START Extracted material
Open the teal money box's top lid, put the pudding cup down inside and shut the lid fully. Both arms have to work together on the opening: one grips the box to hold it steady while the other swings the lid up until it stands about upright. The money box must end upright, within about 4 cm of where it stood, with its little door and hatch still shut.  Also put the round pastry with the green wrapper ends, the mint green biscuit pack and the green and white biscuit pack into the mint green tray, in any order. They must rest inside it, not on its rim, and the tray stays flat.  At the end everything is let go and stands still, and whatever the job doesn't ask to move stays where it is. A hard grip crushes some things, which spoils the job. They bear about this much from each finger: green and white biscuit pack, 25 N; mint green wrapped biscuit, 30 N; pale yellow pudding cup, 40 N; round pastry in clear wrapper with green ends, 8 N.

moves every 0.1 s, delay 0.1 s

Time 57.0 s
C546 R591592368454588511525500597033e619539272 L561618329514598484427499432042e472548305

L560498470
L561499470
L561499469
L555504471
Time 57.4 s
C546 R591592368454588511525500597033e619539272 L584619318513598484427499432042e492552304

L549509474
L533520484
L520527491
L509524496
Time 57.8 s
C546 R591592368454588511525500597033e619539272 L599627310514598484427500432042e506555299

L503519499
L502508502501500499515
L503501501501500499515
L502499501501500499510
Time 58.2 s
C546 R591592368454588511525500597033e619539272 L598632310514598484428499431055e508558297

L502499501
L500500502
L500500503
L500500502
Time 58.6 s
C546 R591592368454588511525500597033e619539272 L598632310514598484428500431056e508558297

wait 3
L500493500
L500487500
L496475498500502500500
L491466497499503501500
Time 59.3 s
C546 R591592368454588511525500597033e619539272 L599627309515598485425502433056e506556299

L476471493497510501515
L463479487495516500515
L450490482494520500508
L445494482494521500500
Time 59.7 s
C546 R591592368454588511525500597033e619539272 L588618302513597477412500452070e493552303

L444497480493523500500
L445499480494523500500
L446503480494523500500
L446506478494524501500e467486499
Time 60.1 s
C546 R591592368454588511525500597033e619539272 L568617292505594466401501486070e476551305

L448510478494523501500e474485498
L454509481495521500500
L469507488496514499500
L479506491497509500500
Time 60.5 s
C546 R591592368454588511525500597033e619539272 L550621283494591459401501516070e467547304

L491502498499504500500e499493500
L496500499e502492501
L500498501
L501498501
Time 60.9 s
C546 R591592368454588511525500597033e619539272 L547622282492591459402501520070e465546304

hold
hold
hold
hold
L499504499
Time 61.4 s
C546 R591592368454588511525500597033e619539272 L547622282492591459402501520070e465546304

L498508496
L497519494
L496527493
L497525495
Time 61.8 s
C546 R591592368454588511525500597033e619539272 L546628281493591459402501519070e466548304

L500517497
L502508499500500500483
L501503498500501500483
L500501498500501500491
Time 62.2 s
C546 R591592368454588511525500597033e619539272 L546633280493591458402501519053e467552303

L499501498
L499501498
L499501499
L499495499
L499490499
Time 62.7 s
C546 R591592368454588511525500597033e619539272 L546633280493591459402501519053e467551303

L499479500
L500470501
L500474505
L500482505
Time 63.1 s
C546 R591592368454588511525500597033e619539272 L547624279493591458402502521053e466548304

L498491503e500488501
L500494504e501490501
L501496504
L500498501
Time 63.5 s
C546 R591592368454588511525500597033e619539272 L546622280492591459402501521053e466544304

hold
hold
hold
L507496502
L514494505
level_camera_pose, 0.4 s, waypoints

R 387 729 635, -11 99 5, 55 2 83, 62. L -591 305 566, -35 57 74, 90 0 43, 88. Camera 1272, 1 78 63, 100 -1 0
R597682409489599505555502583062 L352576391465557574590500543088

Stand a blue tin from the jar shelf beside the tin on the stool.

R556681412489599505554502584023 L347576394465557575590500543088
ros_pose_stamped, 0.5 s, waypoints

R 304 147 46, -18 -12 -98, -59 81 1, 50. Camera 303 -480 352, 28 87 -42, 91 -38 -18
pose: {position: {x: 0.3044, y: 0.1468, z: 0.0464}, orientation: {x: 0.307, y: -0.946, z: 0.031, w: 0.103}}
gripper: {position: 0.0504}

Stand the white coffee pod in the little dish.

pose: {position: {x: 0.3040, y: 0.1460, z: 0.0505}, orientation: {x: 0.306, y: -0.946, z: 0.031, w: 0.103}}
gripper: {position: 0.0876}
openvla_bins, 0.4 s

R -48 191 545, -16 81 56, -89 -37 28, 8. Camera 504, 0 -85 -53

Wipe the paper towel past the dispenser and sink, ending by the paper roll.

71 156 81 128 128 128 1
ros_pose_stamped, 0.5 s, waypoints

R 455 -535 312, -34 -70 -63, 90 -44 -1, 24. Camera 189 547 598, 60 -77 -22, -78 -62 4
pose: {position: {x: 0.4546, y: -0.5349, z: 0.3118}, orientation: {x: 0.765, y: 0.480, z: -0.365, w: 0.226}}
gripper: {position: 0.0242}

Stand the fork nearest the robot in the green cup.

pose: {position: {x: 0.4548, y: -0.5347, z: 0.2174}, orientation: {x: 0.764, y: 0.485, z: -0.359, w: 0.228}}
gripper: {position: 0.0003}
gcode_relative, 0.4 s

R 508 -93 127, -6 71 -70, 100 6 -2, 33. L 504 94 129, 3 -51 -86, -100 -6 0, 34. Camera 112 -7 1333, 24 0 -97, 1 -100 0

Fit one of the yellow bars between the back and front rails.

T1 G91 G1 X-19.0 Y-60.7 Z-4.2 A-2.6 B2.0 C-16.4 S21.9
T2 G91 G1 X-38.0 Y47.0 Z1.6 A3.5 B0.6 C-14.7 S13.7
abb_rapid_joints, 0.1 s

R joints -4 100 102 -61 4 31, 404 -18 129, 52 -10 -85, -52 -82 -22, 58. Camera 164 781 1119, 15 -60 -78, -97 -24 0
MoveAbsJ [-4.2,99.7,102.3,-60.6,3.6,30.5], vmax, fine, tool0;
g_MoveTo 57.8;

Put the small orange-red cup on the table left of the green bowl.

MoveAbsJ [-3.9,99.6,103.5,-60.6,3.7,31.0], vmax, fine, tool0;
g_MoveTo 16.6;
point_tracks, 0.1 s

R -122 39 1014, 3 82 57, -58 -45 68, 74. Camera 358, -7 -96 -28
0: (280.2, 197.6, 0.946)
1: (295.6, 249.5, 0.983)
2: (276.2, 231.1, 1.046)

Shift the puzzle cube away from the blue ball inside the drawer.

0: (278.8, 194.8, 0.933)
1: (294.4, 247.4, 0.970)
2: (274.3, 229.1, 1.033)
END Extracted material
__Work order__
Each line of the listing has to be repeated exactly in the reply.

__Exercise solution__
Open the teal money box's top lid, put the pudding cup down inside and shut the lid fully. Both arms have to work together on the opening: one grips the box to hold it steady while the other swings the lid up until it stands about upright. The money box must end upright, within about 4 cm of where it stood, with its little door and hatch still shut.  Also put the round pastry with the green wrapper ends, the mint green biscuit pack and the green and white biscuit pack into the mint green tray, in any order. They must rest inside it, not on its rim, and the tray stays flat.  At the end everything is let go and stands still, and whatever the job doesn't ask to move stays where it is. A hard grip crushes some things, which spoils the job. They bear about this much from each finger: green and white biscuit pack, 25 N; mint green wrapped biscuit, 30 N; pale yellow pudding cup, 40 N; round pastry in clear wrapper with green ends, 8 N.

moves every 0.1 s, delay 0.1 s

Time 57.0 s
C546 R591592368454588511525500597033e619539272 L561618329514598484427499432042e472548305

L560498470
L561499470
L561499469
L555504471
Time 57.4 s
C546 R591592368454588511525500597033e619539272 L584619318513598484427499432042e492552304

L549509474
L533520484
L520527491
L509524496
Time 57.8 s
C546 R591592368454588511525500597033e619539272 L599627310514598484427500432042e506555299

L503519499
L502508502501500499515
L503501501501500499515
L502499501501500499510
Time 58.2 s
C546 R591592368454588511525500597033e619539272 L598632310514598484428499431055e508558297

L502499501
L500500502
L500500503
L500500502
Time 58.6 s
C546 R591592368454588511525500597033e619539272 L598632310514598484428500431056e508558297

wait 3
L500493500
L500487500
L496475498500502500500
L491466497499503501500
Time 59.3 s
C546 R591592368454588511525500597033e619539272 L599627309515598485425502433056e506556299

L476471493497510501515
L463479487495516500515
L450490482494520500508
L445494482494521500500
Time 59.7 s
C546 R591592368454588511525500597033e619539272 L588618302513597477412500452070e493552303

L444497480493523500500
L445499480494523500500
L446503480494523500500
L446506478494524501500e467486499
Time 60.1 s
C546 R591592368454588511525500597033e619539272 L568617292505594466401501486070e476551305

L448510478494523501500e474485498
L454509481495521500500
L469507488496514499500
L479506491497509500500
Time 60.5 s
C546 R591592368454588511525500597033e619539272 L550621283494591459401501516070e467547304

L491502498499504500500e499493500
L496500499e502492501
L500498501
L501498501
Time 60.9 s
C546 R591592368454588511525500597033e619539272 L547622282492591459402501520070e465546304

hold
hold
hold
hold
L499504499
Time 61.4 s
C546 R591592368454588511525500597033e619539272 L547622282492591459402501520070e465546304

L498508496
L497519494
L496527493
L497525495
Time 61.8 s
C546 R591592368454588511525500597033e619539272 L546628281493591459402501519070e466548304

L500517497
L502508499500500500483
L501503498500501500483
L500501498500501500491
Time 62.2 s
C546 R591592368454588511525500597033e619539272 L546633280493591458402501519053e467552303

L499501498
L499501498
L499501499
L499495499
L499490499
Time 62.7 s
C546 R591592368454588511525500597033e619539272 L546633280493591459402501519053e467551303

L499479500
L500470501
L500474505
L500482505
Time 63.1 s
C546 R591592368454588511525500597033e619539272 L547624279493591458402502521053e466548304

L498491503e500488501
L500494504e501490501
L501496504
L500498501
Time 63.5 s
C546 R591592368454588511525500597033e619539272 L546622280492591459402501521053e466544304

hold
hold
hold
L507496502
L514494505
level_camera_pose, 0.4 s, waypoints

R 387 729 635, -11 99 5, 55 2 83, 62. L -591 305 566, -35 57 74, 90 0 43, 88. Camera 1272, 1 78 63, 100 -1 0
R597682409489599505555502583062 L352576391465557574590500543088

Stand a blue tin from the jar shelf beside the tin on the stool.

R556681412489599505554502584023 L347576394465557575590500543088
ros_pose_stamped, 0.5 s, waypoints

R 304 147 46, -18 -12 -98, -59 81 1, 50. Camera 303 -480 352, 28 87 -42, 91 -38 -18
pose: {position: {x: 0.3044, y: 0.1468, z: 0.0464}, orientation: {x: 0.307, y: -0.946, z: 0.031, w: 0.103}}
gripper: {position: 0.0504}

Stand the white coffee pod in the little dish.

pose: {position: {x: 0.3040, y: 0.1460, z: 0.0505}, orientation: {x: 0.306, y: -0.946, z: 0.031, w: 0.103}}
gripper: {position: 0.0876}
openvla_bins, 0.4 s

R -48 191 545, -16 81 56, -89 -37 28, 8. Camera 504, 0 -85 -53

Wipe the paper towel past the dispenser and sink, ending by the paper roll.

71 156 81 128 128 128 1
ros_pose_stamped, 0.5 s, waypoints

R 455 -535 312, -34 -70 -63, 90 -44 -1, 24. Camera 189 547 598, 60 -77 -22, -78 -62 4
pose: {position: {x: 0.4546, y: -0.5349, z: 0.3118}, orientation: {x: 0.765, y: 0.480, z: -0.365, w: 0.226}}
gripper: {position: 0.0242}

Stand the fork nearest the robot in the green cup.

pose: {position: {x: 0.4548, y: -0.5347, z: 0.2174}, orientation: {x: 0.764, y: 0.485, z: -0.359, w: 0.228}}
gripper: {position: 0.0003}
gcode_relative, 0.4 s

R 508 -93 127, -6 71 -70, 100 6 -2, 33. L 504 94 129, 3 -51 -86, -100 -6 0, 34. Camera 112 -7 1333, 24 0 -97, 1 -100 0

Fit one of the yellow bars between the back and front rails.

T1 G91 G1 X-19.0 Y-60.7 Z-4.2 A-2.6 B2.0 C-16.4 S21.9
T2 G91 G1 X-38.0 Y47.0 Z1.6 A3.5 B0.6 C-14.7 S13.7
abb_rapid_joints, 0.1 s

R joints -4 100 102 -61 4 31, 404 -18 129, 52 -10 -85, -52 -82 -22, 58. Camera 164 781 1119, 15 -60 -78, -97 -24 0
MoveAbsJ [-4.2,99.7,102.3,-60.6,3.6,30.5], vmax, fine, tool0;
g_MoveTo 57.8;

Put the small orange-red cup on the table left of the green bowl.

MoveAbsJ [-3.9,99.6,103.5,-60.6,3.7,31.0], vmax, fine, tool0;
g_MoveTo 16.6;
point_tracks, 0.1 s

R -122 39 1014, 3 82 57, -58 -45 68, 74. Camera 358, -7 -96 -28
0: (280.2, 197.6, 0.946)
1: (295.6, 249.5, 0.983)
2: (276.2, 231.1, 1.046)

Shift the puzzle cube away from the blue ball inside the drawer.

0: (278.8, 194.8, 0.933)
1: (294.4, 247.4, 0.970)
2: (274.3, 229.1, 1.033)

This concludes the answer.